Monday, December 12, 2011

Ayna

Bu yıl yazdığım ikinci Asporia hikâyesi işte karşınızda.
Asporia ve Arleon hakkında bilgi edinmek için öncelikle Asporia geceleri  isimli gönderimi okuyabilirsiniz.


---


Eğer kendinize ait bir şatoya sahip olabilecek kadar olağanüstü bir güç bulunuyorsa elinizde, sizin elinizdekini almak isteyen düşmanlara da sahip olmanız kaçınılmazdır, gizli ya da açık. Düşmanlarınıza göz dağının verilmesi gerekir. Sizi ve ülkenizi yok etmeye yeltenmiş olanların artık hayatlarının geri kalanını yerin altındaki bir zindanda geçiriyor olduğu gerçeği, ordunuzun envanterindeki herhangi bir silahtan daha etkilidir.

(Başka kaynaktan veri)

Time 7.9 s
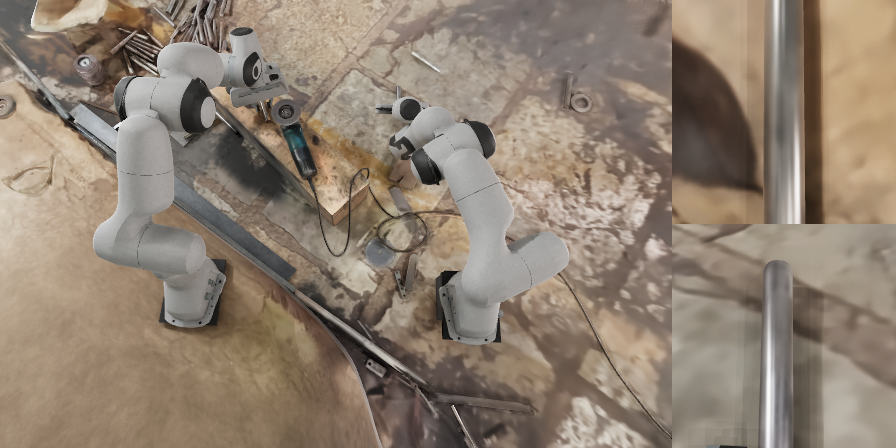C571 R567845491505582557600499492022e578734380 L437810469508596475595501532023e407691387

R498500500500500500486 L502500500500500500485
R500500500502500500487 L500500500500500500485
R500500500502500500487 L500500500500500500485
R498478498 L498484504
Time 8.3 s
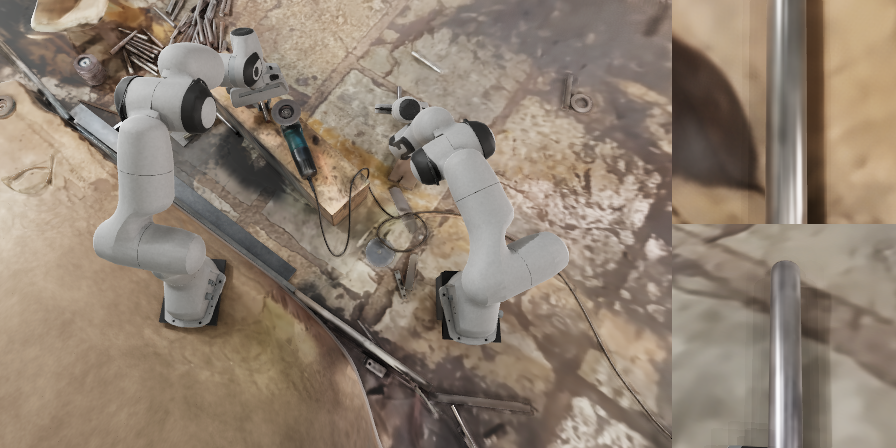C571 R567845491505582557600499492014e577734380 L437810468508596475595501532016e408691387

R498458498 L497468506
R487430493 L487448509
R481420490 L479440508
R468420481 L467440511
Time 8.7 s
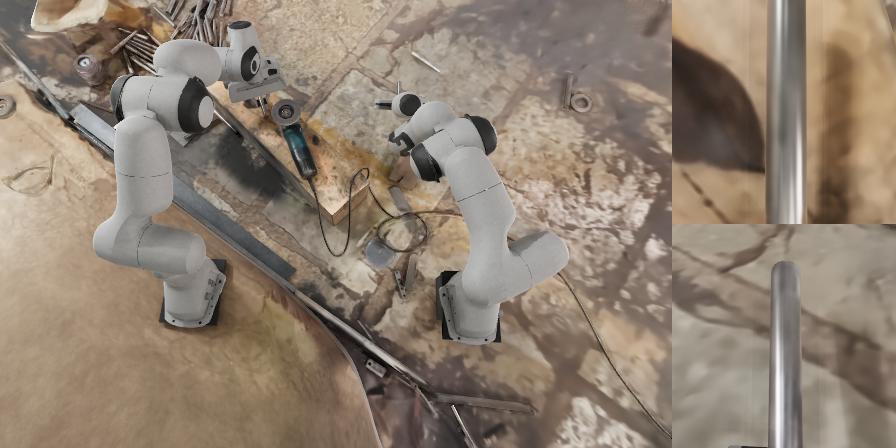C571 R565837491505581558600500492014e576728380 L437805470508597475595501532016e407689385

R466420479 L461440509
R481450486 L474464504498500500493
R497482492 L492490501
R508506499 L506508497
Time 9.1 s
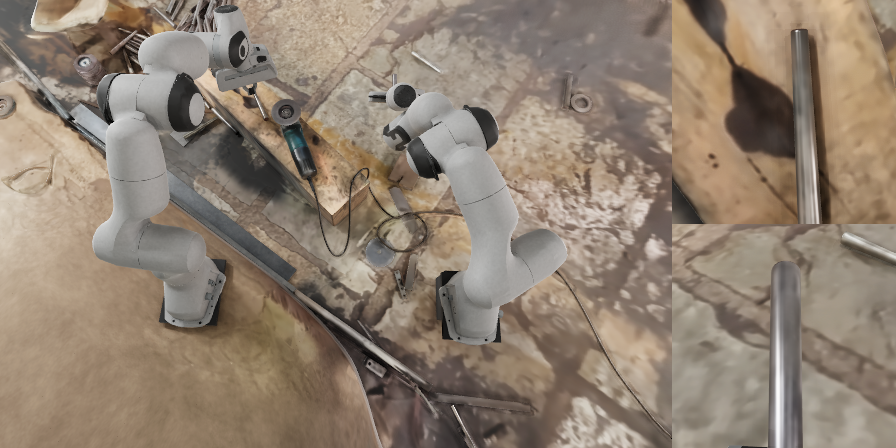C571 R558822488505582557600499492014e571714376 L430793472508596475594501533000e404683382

İşte bu yüzden zindanlarınız vardır, düşmanlarınızı basitçe yok etmekten daha fazlasını yapmanız gerekir. Zerafet örneği şatolarınızın yer altı katları bu karanlık hapishanelere ev sahipliği yapar. Utandırıcı sırlar gibi yerin dibinde gömülüdür bu katlar, çünkü sürekli gözünüzün önünde bulunmasını istemezsiniz onların, ama yine de ihtiyacınız olduğunda erişilebilir olmalılar.

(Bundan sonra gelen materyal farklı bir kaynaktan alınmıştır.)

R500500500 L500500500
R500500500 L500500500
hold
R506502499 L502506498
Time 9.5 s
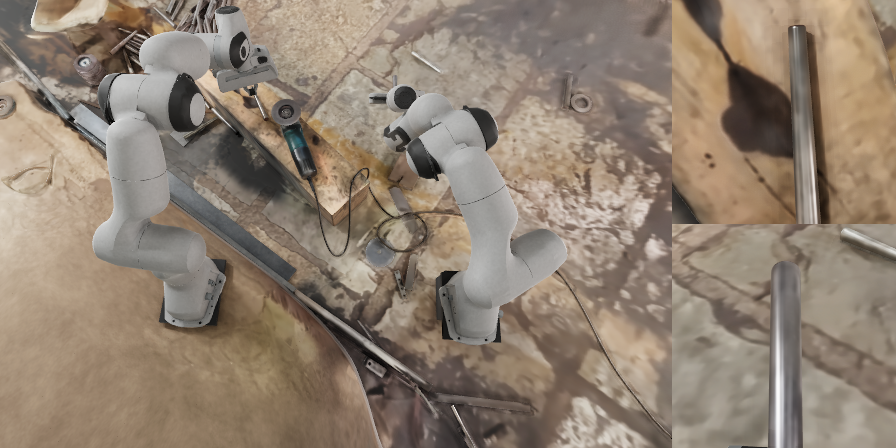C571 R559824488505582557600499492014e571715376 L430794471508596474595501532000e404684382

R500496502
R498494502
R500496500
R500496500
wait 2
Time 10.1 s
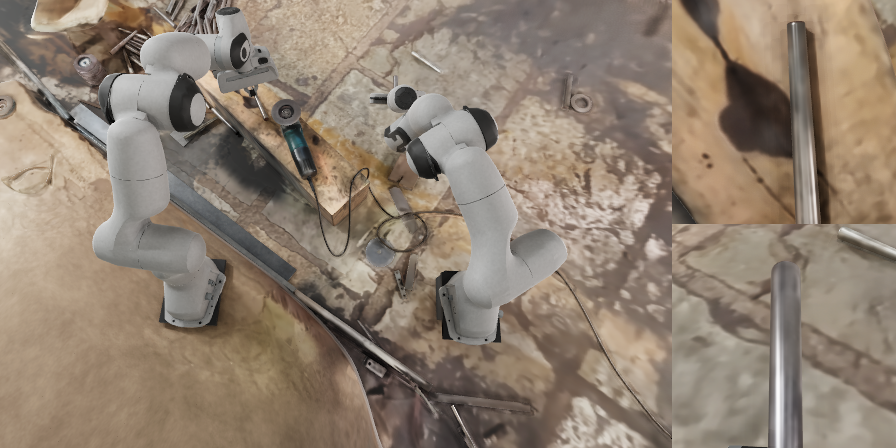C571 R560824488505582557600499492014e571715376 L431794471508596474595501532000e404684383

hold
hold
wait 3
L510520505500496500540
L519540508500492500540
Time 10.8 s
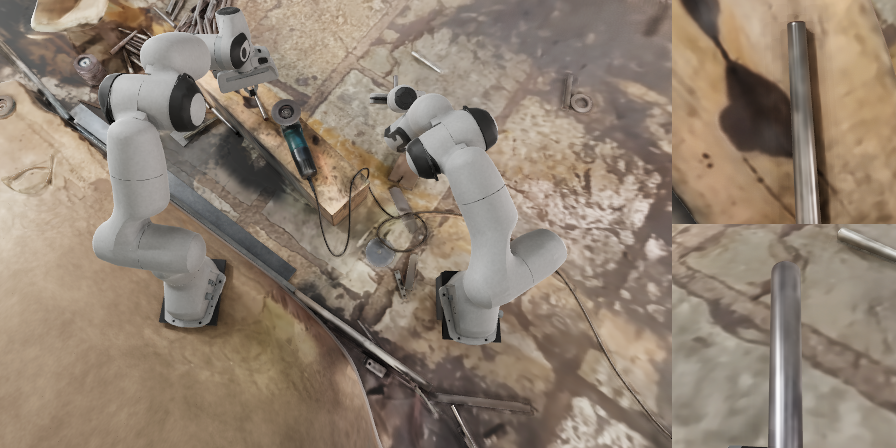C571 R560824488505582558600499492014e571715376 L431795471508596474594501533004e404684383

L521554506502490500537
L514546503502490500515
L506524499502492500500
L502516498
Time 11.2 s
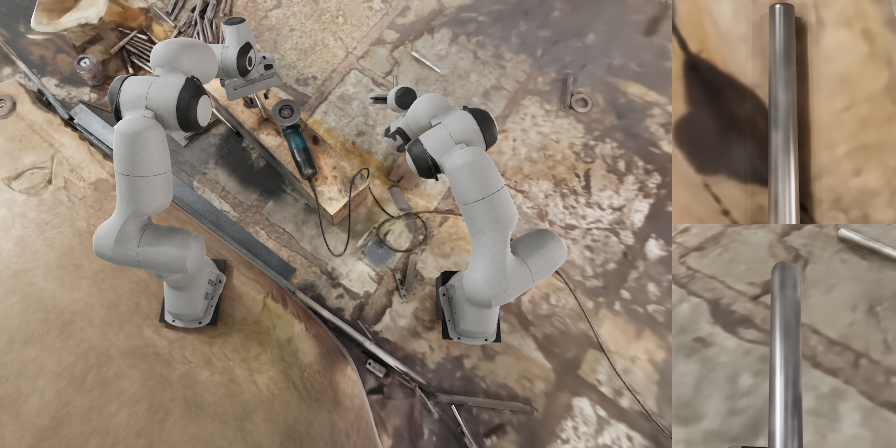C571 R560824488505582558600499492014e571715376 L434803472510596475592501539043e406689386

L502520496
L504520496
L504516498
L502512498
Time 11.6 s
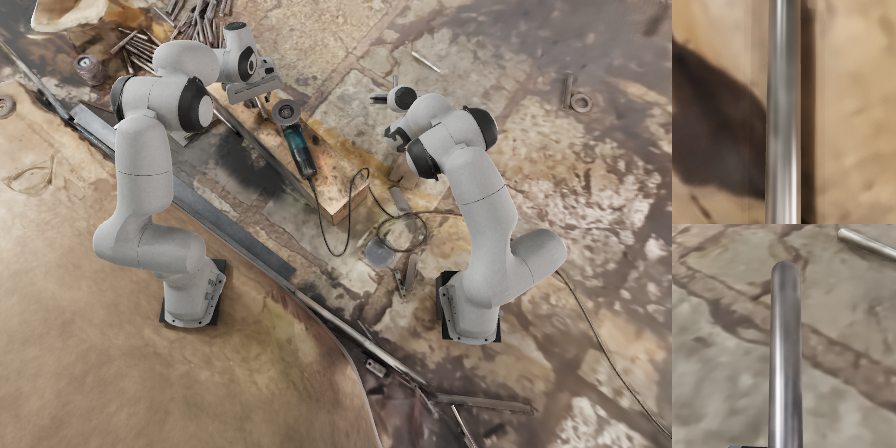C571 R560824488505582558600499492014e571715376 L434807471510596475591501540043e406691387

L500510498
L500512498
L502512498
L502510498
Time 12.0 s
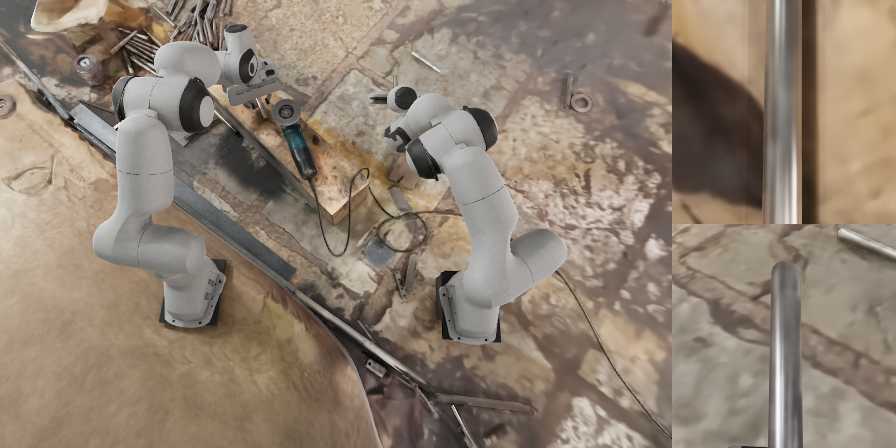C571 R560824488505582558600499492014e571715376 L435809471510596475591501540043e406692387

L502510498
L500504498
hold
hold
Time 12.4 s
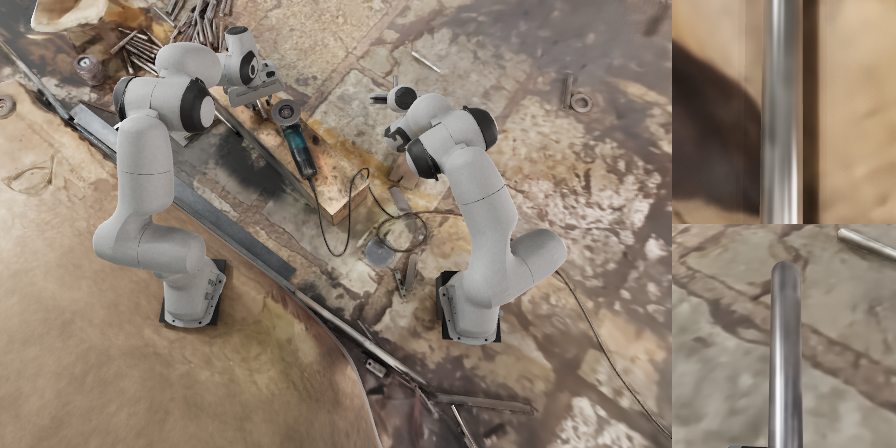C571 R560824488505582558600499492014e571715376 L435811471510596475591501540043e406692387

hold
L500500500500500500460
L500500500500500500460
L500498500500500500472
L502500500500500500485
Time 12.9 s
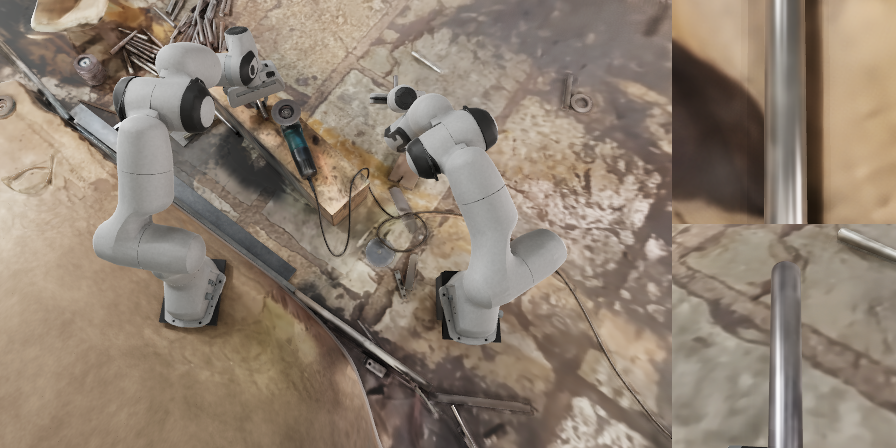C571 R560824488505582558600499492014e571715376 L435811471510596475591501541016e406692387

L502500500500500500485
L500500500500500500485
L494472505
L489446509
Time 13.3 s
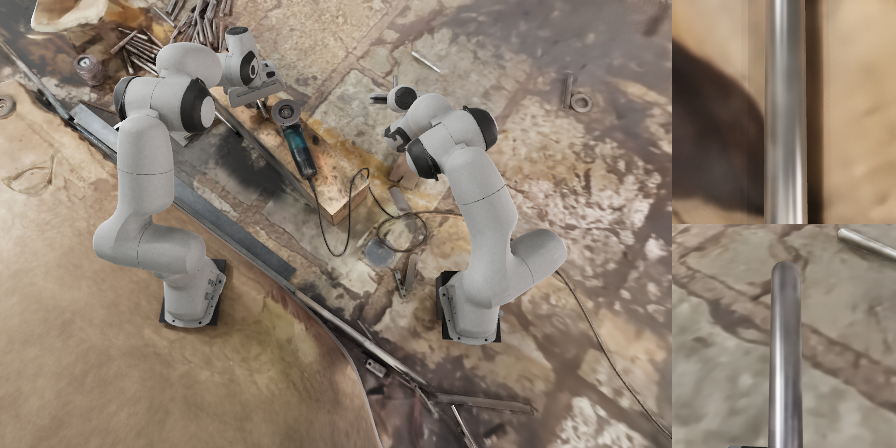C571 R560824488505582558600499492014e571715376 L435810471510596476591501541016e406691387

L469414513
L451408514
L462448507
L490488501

Karlı bir dağın tepesine inşa edilmiş Aslan İni de kasvetli yer altı katlarına sahip ihtişamlı şatolardan birisidir. Asporia'yı işgal etmeye kalkan mağlup liderlere, ülke sınırları içerisine girip korkunç suçlar işlemiş manyakların evidir bu zindanlar. Çok düşük sıcaklıklarda zamanın normalden daha yavaş ilerlediğini söylerdi Klox. Bu hiçbir zaman bilimsel olarak kanıtlanamadı; ama nedense, Aslan İni'nin merkezî ısıtmasının ulaşmadığı bu yer altı katlarında tutulan bir saatin, yüzeye çıkarıldıktan sonra diğer saatlerden daha ileri bir zamanı gösterdiği gözlemlenmektedir. Mâhkumların büyük bir kısmı büyücülük konusunda uzman olduğu için, bu zindan katlarında kendisinden başka herhangi bir büyünün yapılmasını engelleyen bir büyü etkin konumdadır (elektronik sinyaller için "jammer" neyse bu büyü de odur). Belki zindan katlarında geçen zamanın göreceliğinin nedenlerinden birisi budur, ama o bu jammer büyünün normalde böyle bir etkisi olmadığı da bilinmektedir. Kısacası, zamanın burada neden yavaş geçtiği bir sırdır.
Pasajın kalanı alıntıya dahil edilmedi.